A quick* benchmark suggests theres some overhead I haven't accounted for, as this implementation is currently slower than jsonify

library(jsonify)
library(jsonlite)
library(RcppSimdJson)
library(microbenchmark)

js <- readLines('http://opendata.canterburymaps.govt.nz/datasets/fb00b553120b4f2fac49aa76bc8d82aa_26.geojson')
js <- paste0(js, collapse = "")

microbenchmark::microbenchmark(
  jsonify = { jfy <- jsonify::from_json( js ) },
  jsonlite = { jlt <- jsonlite::fromJSON( js ) },
  simdjson = { sim <- RcppSimdJson::from_json( js ) },
  times = 5
)

# Unit: milliseconds
#     expr       min        lq      mean    median        uq       max neval
#  jsonify  138.4742  139.7152  140.6192  139.7596  141.3846  143.7623     5
# jsonlite 1230.4436 1232.6133 1256.6139 1251.1161 1267.9963 1300.9003     5
# simdjson  201.8796  202.3721  203.7961  202.5413  204.1732  208.0143     5
  • I haven't verified or tested the outputs.

@knapply
Copy link
Collaborator

knapply commented May 19, 2020

@dcooley , try benchmarking a non-geojson file: https://github.com/simdjson/simdjson/blob/master/doc/performance.md#number-parsing

I'm trying to figure out how to get this to pass R CMD check with the latest simdjson (this one is still missing .size() for dom::objects), but it seems that it's going to require changes upstream (stderr and abort calls).

Now that RTools40 is considered stable, this should be viable for Windows R users. It's worth noting that a string_view implementation is now bundled (although it's unclear to me what the minimum GCC version is).
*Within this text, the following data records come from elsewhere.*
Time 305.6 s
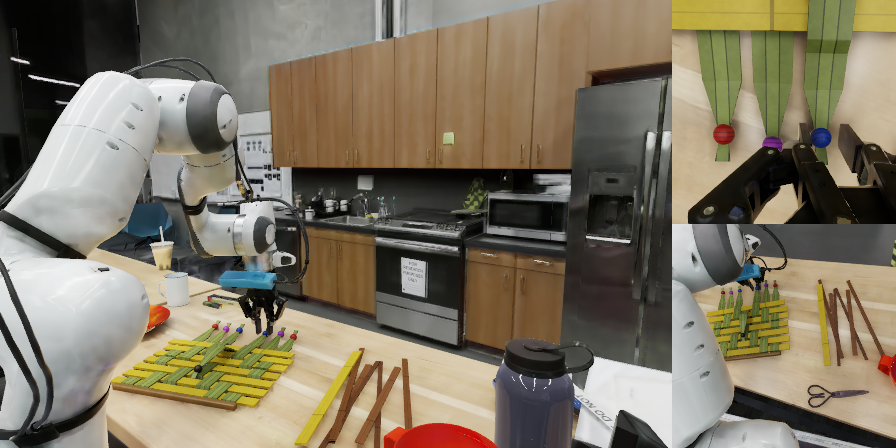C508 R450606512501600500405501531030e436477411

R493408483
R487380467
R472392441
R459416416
I'm all for ditching C++11 from the start, but it's worth considering.

@eddelbuettel Are you opposed to RcppSimdJson housing the R/Rcpp interface while the simdjson library itself is self-contained (like how @dcooley approached rapidjsonr + jsonify)? There are pros and cons, but I've found this dependency-free header silo + R/Rcpp interface paradigm to be extremely useful.

@eddelbuettel
Copy link
Owner

eddelbuettel commented May 19, 2020

  • stderr and abort: maybe talk to upstream, I seem to recall my last few updates were simple after I explained the issue, and it was my understanding that simdjson would not revert (some statements to the "no i/o in library" etc pp)

  • are you opposed: I am not sure what it is you are proposing. This package exists, and already provides the simdjson header via CRAN. I would suggest to keep it that way. @dcooley and I don't seem to have a problem adding functionality to the src/ and R/ directories of this package. So can you maybe reword your suggestion? Thx!

@eddelbuettel
Copy link
Owner

Let me rephrase. The way I see it we have a few options:

  • current status: RcppSimdJson ships the header-only library, this already works, litte to no added functonality
  • we add some functionality to take advantage of simdjson, this is still exploratory, likely 'real' work still uses the more feature-rich other json packages; no need to split packages
  • if ever we have so much performance and functionality here that it would make sense to split we still can

I don't have any other package where header and use are split. We could do that but I don't yet see a really compelling reason besides "well we can". But I may miss something. In any event we can revisit...

@knapply
Copy link
Collaborator

knapply commented May 19, 2020

maybe talk to upstream

That's the plan. I'd just like to have a solution ready first.

We could do that but I don't yet see a really compelling reason besides "well we can". But I may miss something.

The reason is flexibility. The omnipresence of JSON extends to environments and systems with all kinds of requirements; some valid, some nonsensical.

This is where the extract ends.